The S. mansoni generation time is ~3 months, which is consequently the minimum design-build-test cycle length. Because this is a long time and working with schistosomes is difficult, we want to maximize the chance that one of our initial designs will function as intended and require only minimal fine-tuning to generate an efficient drive. Given that there are several possible drive outcomes depending on the timing of Cas9 expression and the outcome of shredding, several of which would be independently useful, we will build several gene drives in parallel using different Cas9 promoters. We will also build candidates using both the paired-guide and the tRNA-processing architectures. Immunizing reversal drives will serve as controls. This adds up to four different versions per Cas9 promoter to be tested, which is quite a few. We will consequently test the two most likely promoters for germline-specific expression in both males and females: the smvlg2 (nos-2) promoter and the daz-1 promoter.

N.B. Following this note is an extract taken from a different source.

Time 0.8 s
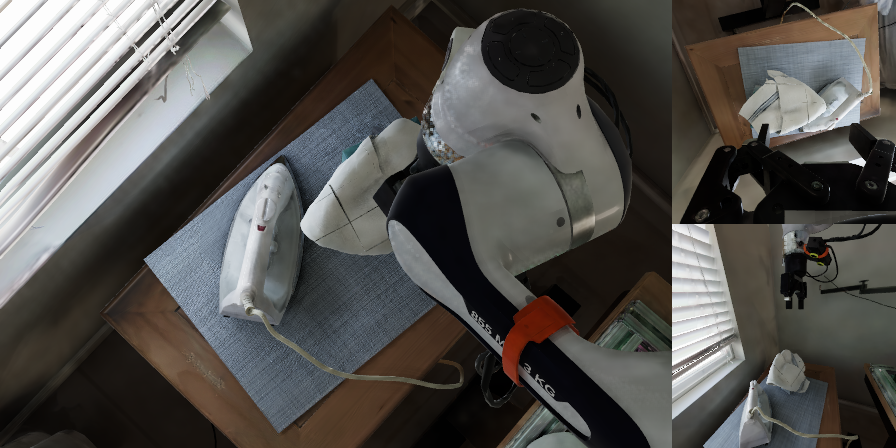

At the same time, we recognize that future designs will likely need to use better-characterized components. Building both paired and tRNA-based architectures will enable us to directly compare the two and use only the better version for future designs. We additionally hope to compare different U6 promoters in cultured cell assays and use only the most effective in future. Lastly, we will build immunizing reversal drives using two additional promoters to be determined for comparative purposes, bringing the total number of constructs to ten.